Wall Street opens lower, frightened by the rise in bond rates

The floor of the New York Stock Exchange (GETTY IMAGES NORTH AMERICA/AFP/Jamie McCarthy)

The New York Stock Exchange opened lower on Monday, frightened by the irresistible rise in bond rates and the prospect of a new suspension of state services due to a budgetary impasse.

Around 2:05 p.m. GMT, the Dow Jones fell by 0.24%, the Nasdaq index was close to balance (-0.01%) and the broader S&P 500 index lost 0.09%.

“A certain lethargy has taken hold of the stock market, whose participants are exhausted by the rise in bond yields and the idea that the key rate (of the American central bank) could rise further,” commented, in a note, Patrick O’Hare, from Briefing.com

The yield on 10-year US government bonds thus rose on Monday to 4.53%, a first in almost 16 years, compared to 4.43% at the close on Friday.

This context weighed on stocks, which “are experiencing a decline”, which began several weeks ago, according to Sam Stovall of CFRA.

This is, according to him, “a moderate correction” which could see the market reduced by 5% to 10%, with the S&P 500 testing several major technical levels, namely 4,200 points, then possibly 4,000 points (it was at 4,318 points at 2:05 p.m. GMT).

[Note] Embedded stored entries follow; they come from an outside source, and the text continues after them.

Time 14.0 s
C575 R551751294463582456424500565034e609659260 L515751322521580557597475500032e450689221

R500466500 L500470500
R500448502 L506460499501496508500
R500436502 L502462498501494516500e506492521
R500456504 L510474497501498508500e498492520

However, the analyst sees Wall Street recovering during the last two months of the year. “We are not done with this bull market,” anticipates Sam Stovall.

Investors were also worried about the budget impasse in Congress, which could lead the American government to suspend part of its activities as of October 1, due to lack of sufficient funding.

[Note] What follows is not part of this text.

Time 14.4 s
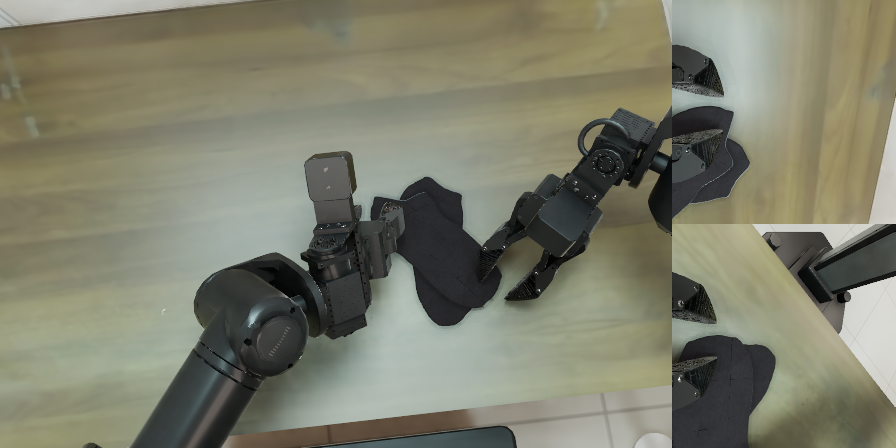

A sign of renewed nervousness in the New York market, the VIX index, which measures market volatility, returned to heights more frequented for a month.

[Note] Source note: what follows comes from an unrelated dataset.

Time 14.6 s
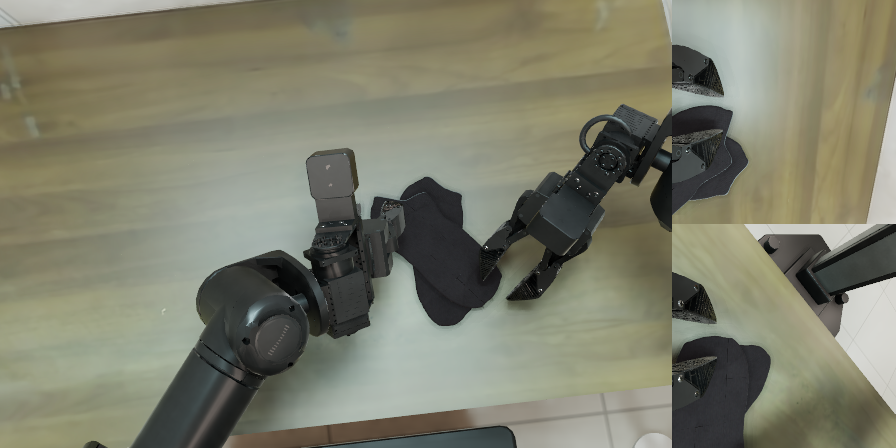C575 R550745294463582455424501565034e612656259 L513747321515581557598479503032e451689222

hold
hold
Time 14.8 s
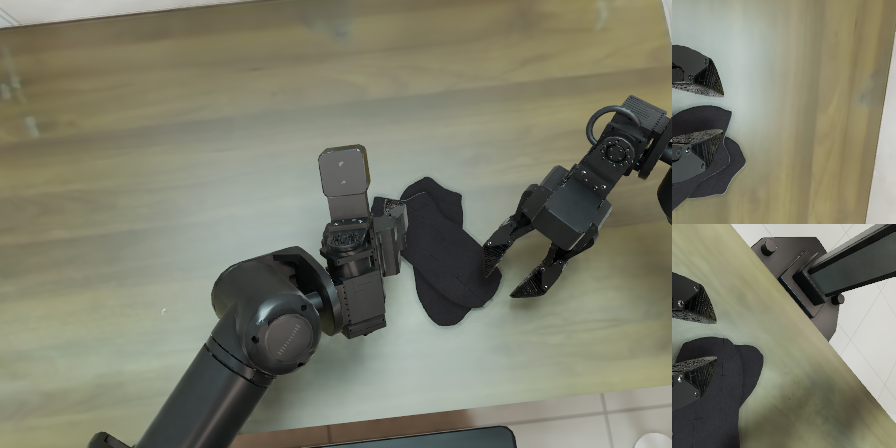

On the market, among the giant capitalizations of the technology sector, Amazon was doing well (+0.97%), after unveiling a major investment in the so-called generative artificial intelligence (AI) start-up Anthropic.

According to the Wall Street Journal, the Seattle group will immediately inject $1.25 billion and could increase its stake to $4 billion depending on certain criteria.

Only Netflix (+0.91%) benefited from the agreement in principle between the Hollywood screenwriters’ union and the studios, which must end a strike that began almost five months ago. Disney (-0.27%), Paramount Global (-0.95%) and Warner Bros Discovery (-1.44%) were all moving in the red.

HP was surviving despite Berkshire Hathaway, Warren Buffett’s holding company, selling 4.8 million shares of the computer maker last week, according to a document published Friday by the stock market regulator, the SEC.

Boeing (-0.78%) did not benefit from the order placed by Air Canada, which purchased 18 787-10 Dreamliner aircraft, the first of which must be delivered at the end of 2025. At the list price, the order represents approximately six billion dollars.

The Rite Aid pharmacy chain fell (-17.24%) after the Wall Street Journal reported discussions between the group and its creditors with a view to filing for bankruptcy. According to the daily, the Philadelphia company has proposed closing 400 to 500 branches as part of a backup plan.